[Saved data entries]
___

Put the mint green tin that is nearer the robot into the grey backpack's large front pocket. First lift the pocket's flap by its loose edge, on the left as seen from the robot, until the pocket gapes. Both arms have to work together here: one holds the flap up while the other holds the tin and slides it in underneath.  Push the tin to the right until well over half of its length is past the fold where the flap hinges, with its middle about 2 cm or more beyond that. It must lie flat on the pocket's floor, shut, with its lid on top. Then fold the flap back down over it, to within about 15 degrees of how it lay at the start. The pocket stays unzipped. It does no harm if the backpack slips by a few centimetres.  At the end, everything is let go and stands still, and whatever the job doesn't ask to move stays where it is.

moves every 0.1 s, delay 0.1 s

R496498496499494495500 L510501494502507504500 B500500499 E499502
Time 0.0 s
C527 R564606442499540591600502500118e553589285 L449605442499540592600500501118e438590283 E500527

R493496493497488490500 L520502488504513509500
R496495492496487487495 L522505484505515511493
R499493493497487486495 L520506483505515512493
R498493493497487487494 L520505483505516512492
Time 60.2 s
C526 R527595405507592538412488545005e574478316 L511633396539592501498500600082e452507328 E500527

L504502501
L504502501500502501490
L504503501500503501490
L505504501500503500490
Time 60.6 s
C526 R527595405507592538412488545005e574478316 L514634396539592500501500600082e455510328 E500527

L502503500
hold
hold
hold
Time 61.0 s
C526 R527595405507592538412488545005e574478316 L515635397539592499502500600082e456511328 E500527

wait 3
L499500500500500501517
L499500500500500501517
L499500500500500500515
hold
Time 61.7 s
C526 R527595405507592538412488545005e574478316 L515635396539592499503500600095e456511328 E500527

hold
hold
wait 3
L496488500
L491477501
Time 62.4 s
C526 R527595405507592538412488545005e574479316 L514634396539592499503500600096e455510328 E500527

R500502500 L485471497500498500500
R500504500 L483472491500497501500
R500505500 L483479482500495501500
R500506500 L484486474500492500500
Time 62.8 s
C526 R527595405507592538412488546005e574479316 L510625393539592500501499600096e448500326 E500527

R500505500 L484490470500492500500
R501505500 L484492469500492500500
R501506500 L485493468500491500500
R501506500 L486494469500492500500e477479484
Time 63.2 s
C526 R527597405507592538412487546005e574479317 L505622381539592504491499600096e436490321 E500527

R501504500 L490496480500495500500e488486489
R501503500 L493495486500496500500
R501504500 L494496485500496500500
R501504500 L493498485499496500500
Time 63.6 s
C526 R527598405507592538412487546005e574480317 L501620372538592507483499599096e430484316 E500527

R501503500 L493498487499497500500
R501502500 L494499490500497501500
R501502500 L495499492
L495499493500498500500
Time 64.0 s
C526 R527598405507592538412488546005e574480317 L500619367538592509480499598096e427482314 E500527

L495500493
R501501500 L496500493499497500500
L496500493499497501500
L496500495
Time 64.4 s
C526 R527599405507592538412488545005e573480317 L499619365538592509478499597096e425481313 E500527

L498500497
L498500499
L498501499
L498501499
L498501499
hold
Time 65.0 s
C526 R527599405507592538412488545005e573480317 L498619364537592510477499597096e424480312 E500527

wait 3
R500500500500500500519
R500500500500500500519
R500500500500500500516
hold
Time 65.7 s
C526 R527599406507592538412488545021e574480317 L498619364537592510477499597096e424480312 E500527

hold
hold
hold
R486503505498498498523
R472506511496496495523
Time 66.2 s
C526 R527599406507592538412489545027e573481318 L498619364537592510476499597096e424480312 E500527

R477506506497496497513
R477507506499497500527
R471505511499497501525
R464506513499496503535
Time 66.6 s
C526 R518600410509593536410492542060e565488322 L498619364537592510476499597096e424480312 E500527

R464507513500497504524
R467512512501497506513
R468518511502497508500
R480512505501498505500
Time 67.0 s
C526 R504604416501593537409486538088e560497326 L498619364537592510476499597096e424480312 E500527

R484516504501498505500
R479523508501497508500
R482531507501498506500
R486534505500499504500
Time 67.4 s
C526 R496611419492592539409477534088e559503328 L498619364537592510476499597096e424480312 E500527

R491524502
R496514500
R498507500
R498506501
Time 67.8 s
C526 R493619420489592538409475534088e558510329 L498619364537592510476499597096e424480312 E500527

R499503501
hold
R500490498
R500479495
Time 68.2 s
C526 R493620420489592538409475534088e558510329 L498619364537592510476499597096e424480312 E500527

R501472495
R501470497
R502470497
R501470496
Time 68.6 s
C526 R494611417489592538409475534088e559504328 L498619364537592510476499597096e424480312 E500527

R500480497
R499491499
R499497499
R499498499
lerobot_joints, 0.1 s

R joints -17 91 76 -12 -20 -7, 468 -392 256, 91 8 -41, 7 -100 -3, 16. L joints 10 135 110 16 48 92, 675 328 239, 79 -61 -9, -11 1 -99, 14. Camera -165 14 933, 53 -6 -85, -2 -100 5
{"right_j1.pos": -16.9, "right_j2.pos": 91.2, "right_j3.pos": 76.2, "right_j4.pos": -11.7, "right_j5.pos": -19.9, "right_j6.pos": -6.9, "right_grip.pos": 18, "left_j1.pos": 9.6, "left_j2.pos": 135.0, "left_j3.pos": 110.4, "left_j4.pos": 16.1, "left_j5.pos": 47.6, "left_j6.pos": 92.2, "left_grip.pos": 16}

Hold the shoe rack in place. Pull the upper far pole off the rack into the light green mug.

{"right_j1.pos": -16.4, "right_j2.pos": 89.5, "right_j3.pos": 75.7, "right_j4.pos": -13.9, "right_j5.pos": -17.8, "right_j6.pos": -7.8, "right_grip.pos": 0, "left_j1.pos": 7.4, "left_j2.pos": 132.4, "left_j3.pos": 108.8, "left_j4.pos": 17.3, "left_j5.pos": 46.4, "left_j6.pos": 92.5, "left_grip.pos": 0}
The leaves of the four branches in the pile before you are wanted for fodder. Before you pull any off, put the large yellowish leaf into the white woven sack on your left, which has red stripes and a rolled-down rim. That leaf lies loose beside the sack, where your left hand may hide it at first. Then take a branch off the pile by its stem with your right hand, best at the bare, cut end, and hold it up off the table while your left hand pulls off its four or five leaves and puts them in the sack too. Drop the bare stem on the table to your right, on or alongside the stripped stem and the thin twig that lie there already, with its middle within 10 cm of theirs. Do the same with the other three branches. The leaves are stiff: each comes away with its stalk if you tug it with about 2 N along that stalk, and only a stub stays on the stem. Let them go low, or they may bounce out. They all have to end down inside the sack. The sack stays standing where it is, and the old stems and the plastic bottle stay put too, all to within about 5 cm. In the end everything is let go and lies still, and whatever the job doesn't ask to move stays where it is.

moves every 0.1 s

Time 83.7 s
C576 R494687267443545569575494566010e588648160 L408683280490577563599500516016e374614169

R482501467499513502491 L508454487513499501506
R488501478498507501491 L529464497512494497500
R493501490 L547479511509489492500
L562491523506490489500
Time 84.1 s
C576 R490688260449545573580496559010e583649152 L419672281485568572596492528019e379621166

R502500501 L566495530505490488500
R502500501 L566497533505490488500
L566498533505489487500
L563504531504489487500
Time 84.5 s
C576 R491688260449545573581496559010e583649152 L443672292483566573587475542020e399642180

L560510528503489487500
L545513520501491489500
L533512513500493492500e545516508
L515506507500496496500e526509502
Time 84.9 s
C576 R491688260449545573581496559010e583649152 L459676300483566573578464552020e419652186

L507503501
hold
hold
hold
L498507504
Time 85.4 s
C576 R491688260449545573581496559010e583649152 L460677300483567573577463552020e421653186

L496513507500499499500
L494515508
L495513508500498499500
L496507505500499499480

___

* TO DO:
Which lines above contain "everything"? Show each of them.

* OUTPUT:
Put the mint green tin that is nearer the robot into the grey backpack's large front pocket. First lift the pocket's flap by its loose edge, on the left as seen from the robot, until the pocket gapes. Both arms have to work together here: one holds the flap up while the other holds the tin and slides it in underneath.  Push the tin to the right until well over half of its length is past the fold where the flap hinges, with its middle about 2 cm or more beyond that. It must lie flat on the pocket's floor, shut, with its lid on top. Then fold the flap back down over it, to within about 15 degrees of how it lay at the start. The pocket stays unzipped. It does no harm if the backpack slips by a few centimetres.  At the end, everything is let go and stands still, and whatever the job doesn't ask to move stays where it is.
The leaves of the four branches in the pile before you are wanted for fodder. Before you pull any off, put the large yellowish leaf into the white woven sack on your left, which has red stripes and a rolled-down rim. That leaf lies loose beside the sack, where your left hand may hide it at first. Then take a branch off the pile by its stem with your right hand, best at the bare, cut end, and hold it up off the table while your left hand pulls off its four or five leaves and puts them in the sack too. Drop the bare stem on the table to your right, on or alongside the stripped stem and the thin twig that lie there already, with its middle within 10 cm of theirs. Do the same with the other three branches. The leaves are stiff: each comes away with its stalk if you tug it with about 2 N along that stalk, and only a stub stays on the stem. Let them go low, or they may bounce out. They all have to end down inside the sack. The sack stays standing where it is, and the old stems and the plastic bottle stay put too, all to within about 5 cm. In the end everything is let go and lies still, and whatever the job doesn't ask to move stays where it is.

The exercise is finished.